Пуритане, как истинные последователи Жана Кальвина, с подозрением относились к детским книжкам, справедливо полагая, что всякие безыдейные зайчики с медвежатами до добра ребёнка не доведут. То ли дело «Знамение для детей» Джеймса Дженвея «о безболезненной и пресветлой кончине многих богоугодных младенцев» да «Священные Эмблемы, или Тленность вещей» Джона Баниана. А в букваре, изданном американскими пуританами, буква «К», например, сопровождалась следующим «милым» стишком: «Ксеркс умер, хоть был он великий царь. Умрешь и ты, и вся прочая тварь»

 

Квакеры.

Улучшение чего-либо – вещь увлекательная. В процессе улучшения выясняется, что и вот эта штука лишняя, и тот рычажок можно выломать-выкинуть… Глядишь, а улучшать-то уже и нечего, объект улучшений кончился (Так, например, улучшили и перестроили Советский Союз. Христианство оказалось всё же покрепче Страны Советов, его окончательно «улучшить» пока не удалось).

Мартин Лютер и его ближайшие последователи облущили католицизм до формулы “Sola Scriptura”, «Только по Писанию!», отправив в утиль кроме всего прочего то, что называется «Священным Преданием», т.е. многовековой, ведущий своё начало от апостольских времён, опыт церкви, своего рода эталон, позволяющий различить, какие из возникающих новых идей укладываются в рамки христианского учения, а какие – нет (Яркий пример – Библия. В течение первых трёх веков существования христианства по рукам ходило несметное множество Евангелий, порой путаных и противоречащих друг другу. Опираясь именно на Священное Предание, отцы церкви на Лаодикийском поместном соборе 364 года отделили зёрна от плевел, Карфагенский поместный собор 419 года добавил Откровение Иоанна, и на свет появилось Писание в том виде, в каком его мы знаем теперь. ( Полезно знать историю, на собственном опыте прочувствовал. Очень долго я с искренним уважением относился к тем же пятидесятникам, адвентистам и прочим неопротестантам. А как их не уважать? Они очистили веру от всего наносного и, подобно первым христианам, живут без священников строго по Библии. Уважал, пока во вполне светских трудах по истории Римской империи не выяснил, что у первых христиан священники-то уже были, а вот Библии как раз не было.)

Пуританин Джордж Фокс в начале XVII века пошёл дальше Лютера, Кальвина и всех прочих. Ему уже и Писание не казалось чем-то необходимым. Совсем отказаться от Библии он не мог, за такое и сжечь могли, а потому просто объявил Писание мёртвой буквой. Рассуждал он вполне логично: Святой Дух обладает достаточным могуществом, чтобы не прибегать к посредничеству Святого Писания, а вдохновлять каждого человека лично.
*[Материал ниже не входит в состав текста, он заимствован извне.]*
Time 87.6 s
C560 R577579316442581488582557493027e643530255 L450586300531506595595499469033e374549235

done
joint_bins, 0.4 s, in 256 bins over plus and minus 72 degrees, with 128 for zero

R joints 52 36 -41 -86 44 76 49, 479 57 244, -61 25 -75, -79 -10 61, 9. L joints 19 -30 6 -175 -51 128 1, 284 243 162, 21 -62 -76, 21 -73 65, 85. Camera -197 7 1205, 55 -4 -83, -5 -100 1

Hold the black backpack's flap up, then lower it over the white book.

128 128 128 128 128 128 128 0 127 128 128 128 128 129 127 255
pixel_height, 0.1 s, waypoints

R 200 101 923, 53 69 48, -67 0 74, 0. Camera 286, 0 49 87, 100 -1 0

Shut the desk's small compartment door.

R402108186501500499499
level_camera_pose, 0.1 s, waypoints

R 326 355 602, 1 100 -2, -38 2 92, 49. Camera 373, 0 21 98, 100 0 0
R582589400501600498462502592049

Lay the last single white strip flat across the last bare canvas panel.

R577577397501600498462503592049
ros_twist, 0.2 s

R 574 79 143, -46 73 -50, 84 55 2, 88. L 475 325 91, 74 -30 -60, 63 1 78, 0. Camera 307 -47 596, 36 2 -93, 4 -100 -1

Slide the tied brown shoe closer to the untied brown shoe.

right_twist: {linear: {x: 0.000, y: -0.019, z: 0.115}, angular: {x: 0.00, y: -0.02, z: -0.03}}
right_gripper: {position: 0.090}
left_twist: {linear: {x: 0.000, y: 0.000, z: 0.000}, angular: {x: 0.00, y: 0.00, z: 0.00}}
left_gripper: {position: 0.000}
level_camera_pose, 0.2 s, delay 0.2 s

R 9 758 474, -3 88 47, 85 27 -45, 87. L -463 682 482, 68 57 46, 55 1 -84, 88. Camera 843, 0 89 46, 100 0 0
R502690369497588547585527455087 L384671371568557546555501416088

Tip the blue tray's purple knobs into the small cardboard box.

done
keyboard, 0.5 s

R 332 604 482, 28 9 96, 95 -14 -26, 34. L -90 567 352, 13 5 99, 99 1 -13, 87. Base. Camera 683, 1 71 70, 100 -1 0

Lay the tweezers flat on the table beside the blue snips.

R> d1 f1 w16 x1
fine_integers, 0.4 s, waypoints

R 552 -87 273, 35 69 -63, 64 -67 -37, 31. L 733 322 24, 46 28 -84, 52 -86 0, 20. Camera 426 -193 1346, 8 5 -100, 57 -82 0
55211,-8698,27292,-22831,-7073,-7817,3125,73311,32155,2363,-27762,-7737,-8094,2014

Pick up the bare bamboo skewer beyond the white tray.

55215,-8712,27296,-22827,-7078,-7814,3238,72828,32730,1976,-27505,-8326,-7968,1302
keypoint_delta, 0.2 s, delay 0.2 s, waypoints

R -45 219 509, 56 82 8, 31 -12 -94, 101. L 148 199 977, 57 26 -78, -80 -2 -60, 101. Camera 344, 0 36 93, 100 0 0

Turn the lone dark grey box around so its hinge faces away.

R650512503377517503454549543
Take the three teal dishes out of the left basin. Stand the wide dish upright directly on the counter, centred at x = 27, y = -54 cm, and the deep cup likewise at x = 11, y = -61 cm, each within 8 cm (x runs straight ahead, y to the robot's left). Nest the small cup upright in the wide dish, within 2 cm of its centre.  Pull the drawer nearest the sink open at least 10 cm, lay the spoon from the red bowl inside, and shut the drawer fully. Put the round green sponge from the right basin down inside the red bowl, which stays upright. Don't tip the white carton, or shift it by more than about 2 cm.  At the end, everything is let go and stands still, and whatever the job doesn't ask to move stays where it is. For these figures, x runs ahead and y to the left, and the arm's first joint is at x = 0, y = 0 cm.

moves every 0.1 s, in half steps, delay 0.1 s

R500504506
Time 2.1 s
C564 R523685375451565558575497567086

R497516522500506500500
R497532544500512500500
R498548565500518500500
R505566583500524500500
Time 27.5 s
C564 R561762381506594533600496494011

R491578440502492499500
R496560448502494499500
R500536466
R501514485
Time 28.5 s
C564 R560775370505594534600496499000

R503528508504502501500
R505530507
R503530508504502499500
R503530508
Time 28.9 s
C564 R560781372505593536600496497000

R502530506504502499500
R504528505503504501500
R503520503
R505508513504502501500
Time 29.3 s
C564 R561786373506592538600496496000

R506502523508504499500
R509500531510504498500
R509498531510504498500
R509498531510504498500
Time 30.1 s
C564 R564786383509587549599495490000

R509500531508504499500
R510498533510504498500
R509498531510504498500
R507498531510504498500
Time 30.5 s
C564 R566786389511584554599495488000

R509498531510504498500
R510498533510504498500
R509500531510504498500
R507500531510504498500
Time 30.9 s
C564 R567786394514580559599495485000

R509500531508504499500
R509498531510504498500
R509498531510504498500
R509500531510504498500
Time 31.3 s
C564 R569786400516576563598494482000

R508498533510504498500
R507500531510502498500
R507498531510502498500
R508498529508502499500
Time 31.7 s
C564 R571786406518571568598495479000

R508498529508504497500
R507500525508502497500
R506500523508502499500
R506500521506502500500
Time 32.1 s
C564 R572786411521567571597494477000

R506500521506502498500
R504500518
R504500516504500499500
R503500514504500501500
Даже в такой «мягкой» форме понимания со стороны единоверцев-пуритан и властей он не встретил. За попытки проповедовать истину, открытую ему, вне всякого сомнения, непосредственно Святым Духом, Фоксу и физию чистили, и в тюрьму сажали. Тем не менее, круг его приверженцев расширялся. Прозванные «квакерами» (от англ. “quake” – «трепетать», с лёгкой руки судьи Гервейса Беннета, которому подсудимый Фокс в лоб заявил о том, что тот должен трепетать перед Господом, а не заниматься всякой чепухой), сами себя они именовали «Религиозным обществом друзей». Они провозглашали равенство всех людей, отказывались служить в армии, платить налоги и приносить присягу. Государству, естественно, это не нравилось. С его точки зрения, лучшим местом для дружбы таких друзей являлась тюрьма. Квакеры потянулись в Новый Свет. (Возвращаясь к степени веротерпимости пуритан: если англикане квакеров просто сажали за решётку, то в колониях веротерпимые пуритане «друзей» вешали.) На их счастье, король Карл II, не имея наличных, рассчитался по векселю с одним из богатых «друзей», Вильямом Пенном, землёй в колониях. Туда-то квакеры и стали переселяться. Нам эта территория известна, как Пенсильвания, «Лесная страна Пенна».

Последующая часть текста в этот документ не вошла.